Skip to content
New issue

Have a question about this project? Sign up for a free GitHub account to open an issue and contact its maintainers and the community.

By clicking “Sign up for GitHub”, you agree to our terms of service and privacy statement. We’ll occasionally send you account related emails.

Already on GitHub? Sign in to your account

XArray does not support Latin characters in netCDF file names #9282

Open
5 tasks done
devos0024 opened this issue Jul 26, 2024 · 8 comments
Open
5 tasks done

XArray does not support Latin characters in netCDF file names #9282

devos0024 opened this issue Jul 26, 2024 · 8 comments

Comments

@devos0024
Copy link

devos0024 commented Jul 26, 2024

What happened?

When you try to open an existing netCDF file named "bépo.nc", for example, you get the following error:

FileNotFoundError: [Errno 2] No such file or directory: 'E:\\temp\\bépo.nc'

What did you expect to happen?

Internally, netCDF transforms the file path into an array of bytes.
This transformation can be configured by setting the appropriate encoding in netCDF4.Dataset constructor
What I expect is to be able to pass this encoding to netCDF when the file is opened with xarray.
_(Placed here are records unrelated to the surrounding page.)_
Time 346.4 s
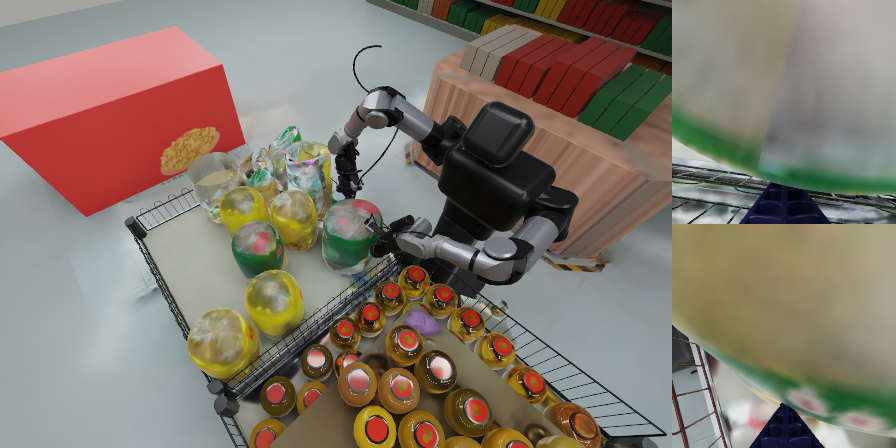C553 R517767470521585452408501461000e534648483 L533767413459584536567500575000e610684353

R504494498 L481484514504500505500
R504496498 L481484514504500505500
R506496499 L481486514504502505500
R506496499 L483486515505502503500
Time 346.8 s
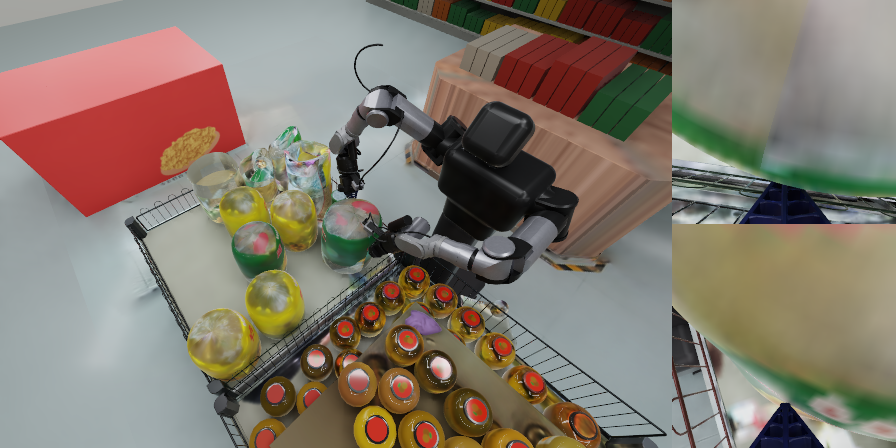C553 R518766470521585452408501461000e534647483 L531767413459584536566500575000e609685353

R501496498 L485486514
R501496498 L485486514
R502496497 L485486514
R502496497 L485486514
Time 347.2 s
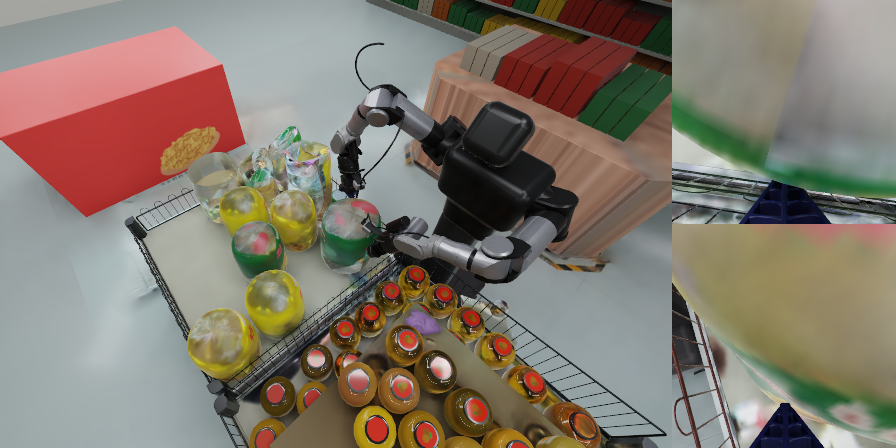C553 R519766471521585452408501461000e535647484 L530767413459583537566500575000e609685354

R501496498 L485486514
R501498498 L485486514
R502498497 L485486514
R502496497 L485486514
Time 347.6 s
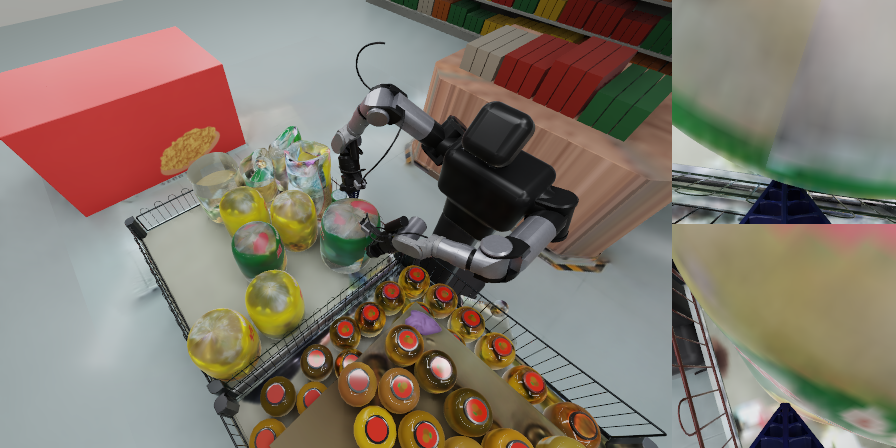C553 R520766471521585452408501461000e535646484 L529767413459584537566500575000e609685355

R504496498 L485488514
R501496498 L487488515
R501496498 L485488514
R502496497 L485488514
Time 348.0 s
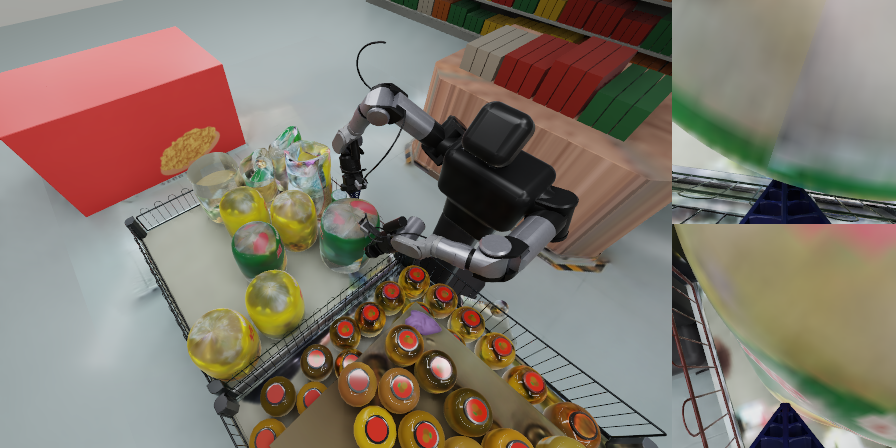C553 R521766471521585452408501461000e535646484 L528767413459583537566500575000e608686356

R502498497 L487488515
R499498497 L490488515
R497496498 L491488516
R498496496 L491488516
Perhaps the solution would be to send the encoding along with the backend_kwargs parameter :

dataset = xr.open_dataset(r"E:\temp\bépo.nc", mode="r", engine="netcdf4", backend_kwargs={'encoding': 'latin-1'})
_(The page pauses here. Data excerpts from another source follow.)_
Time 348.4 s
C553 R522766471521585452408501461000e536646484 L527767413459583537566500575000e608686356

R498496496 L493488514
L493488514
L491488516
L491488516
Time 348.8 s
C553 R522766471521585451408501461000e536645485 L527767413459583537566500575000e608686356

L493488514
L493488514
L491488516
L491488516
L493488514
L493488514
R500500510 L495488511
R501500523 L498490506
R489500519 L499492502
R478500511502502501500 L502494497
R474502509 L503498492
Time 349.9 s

Transmitting the encoding would also be necessary in the to_netcdf() function.

Minimal Complete Verifiable Example

import os
import tempfile as tmp

import netCDF4 as nc
import xarray as xr

if __name__ == "__main__":
    with tmp.TemporaryDirectory() as temp_dir:
        # Creating a netCDF file
        tmp_folder = os.path.join(temp_dir, "bèpo")
        os.mkdir(tmp_folder)
        file_path = os.path.join(tmp_folder, "bépo.nc")
        print(f"Try to created {file_path}")
        with nc.Dataset(file_path, mode="w", encoding="Latin-1") as ds:
            print(f"{file_path} successfully created")
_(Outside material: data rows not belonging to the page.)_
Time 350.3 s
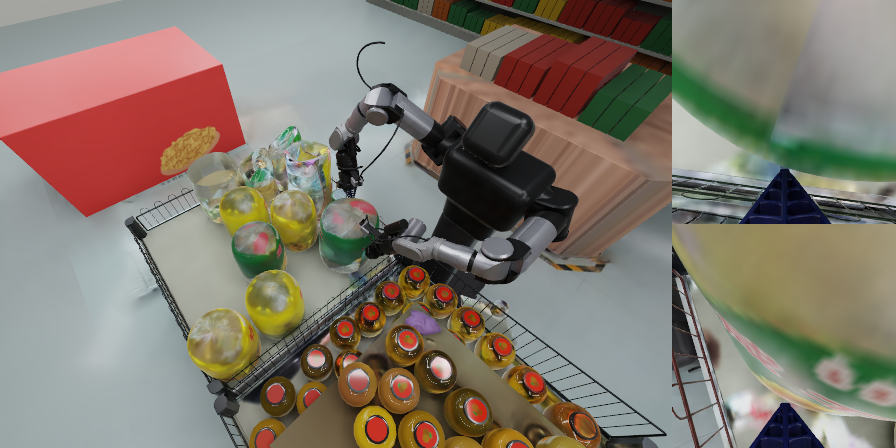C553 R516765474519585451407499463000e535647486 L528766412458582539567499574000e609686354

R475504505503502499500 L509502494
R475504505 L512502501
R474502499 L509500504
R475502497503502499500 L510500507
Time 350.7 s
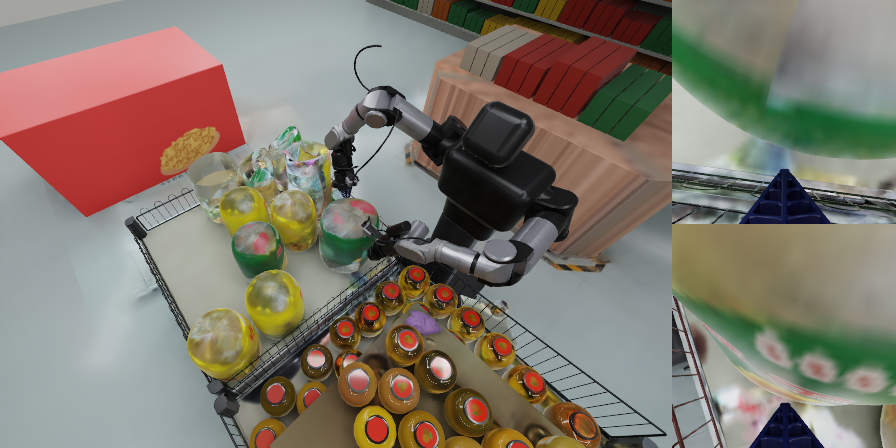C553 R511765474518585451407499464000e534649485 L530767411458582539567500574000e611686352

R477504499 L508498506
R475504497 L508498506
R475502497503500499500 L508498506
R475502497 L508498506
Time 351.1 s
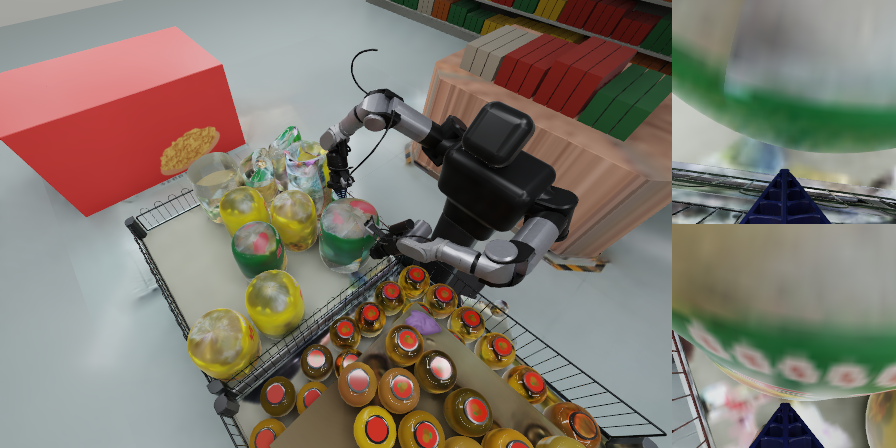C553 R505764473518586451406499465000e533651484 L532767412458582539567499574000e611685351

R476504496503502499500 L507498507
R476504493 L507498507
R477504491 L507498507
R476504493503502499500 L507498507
        # Open with netCDF
        with nc.Dataset(file_path, mode="r", encoding="Latin-1"):
            print(f"{file_path} successfully opened with netCDF")

        # Open with xarray
        with xr.open_dataset(file_path, mode="r", engine="netcdf4") as xr_ds:
            print(f"{file_path} successfully opened")

MVCE confirmation

  • Minimal example — the example is as focused as reasonably possible to demonstrate the underlying issue in xarray.
  • Complete example — the example is self-contained, including all data and the text of any traceback.
  • Verifiable example — the example copy & pastes into an IPython prompt or Binder notebook, returning the result.
  • New issue — a search of GitHub Issues suggests this is not a duplicate.
  • Recent environment — the issue occurs with the latest version of xarray and its dependencies.

Relevant log output

E:\temp\bépo.nc successfully created
E:\temp\bépo.nc successfully opened with netCDF
Traceback (most recent call last):
  File "E:\Tools\Anaconda3\envs\myenv\lib\site-packages\xarray\backends\file_manager.py", line 211, in _acquire_with_cache_info
    file = self._cache[self._key]
  File "E:\Tools\Anaconda3\envs\myenv\lib\site-packages\xarray\backends\lru_cache.py", line 56, in __getitem__
    value = self._cache[key]
KeyError: [<class 'netCDF4._netCDF4.Dataset'>, ('E:\\temp\\bépo.nc',), 'r', (('clobber', True), ('diskless', False), ('format', 'NETCDF4'), ('persist', False)), '0916cd5f-58f9-49df-8e74-6c9b109a77cf']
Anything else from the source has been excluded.